IPTG Induction for Protein Expression

Here is a scraping protocol for large scale induction and harvesting of transformed E. coli (typically BL21 or NiCo21 strains), starting with already transformed colonies. For expression of some proteins, scraping bacterial lawns from plates seems to increase the overall yield. Frozen cell pellets can be stored almost indefinitely in a -80 freezer until they are needed for lysis and protein purification.

  1. Inoculate 3 transformed colonies in 200 ul LB-amp-cam broth.

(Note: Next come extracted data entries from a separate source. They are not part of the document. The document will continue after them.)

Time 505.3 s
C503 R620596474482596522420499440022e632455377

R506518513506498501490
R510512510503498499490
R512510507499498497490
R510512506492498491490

  2. Plate the 200 ul broth mixture on LB-amp-cam plates. Incubate overnight at 37 oC.

  3. You can prepare additional plates in this step if desired to decrease the time needed to reach the necessary optical density

  4. Prewarm 1 L LB amp/cam in a 2 L fernbach flask at 37 oC.

  5. Scrape culture from plate media to the broth until an OD600 of 0.1 is reached. .

  6. Grow the cells at 37 oC on a 225 RPM shaker to an OD600 of 0.5-0.8. Check the OD600 frequently using 1 ml of culture in a cuvette to prevent overgrowth.

  7. Add 10 ml 100 mM IPTG to the 1 L culture and grow for 2 hours.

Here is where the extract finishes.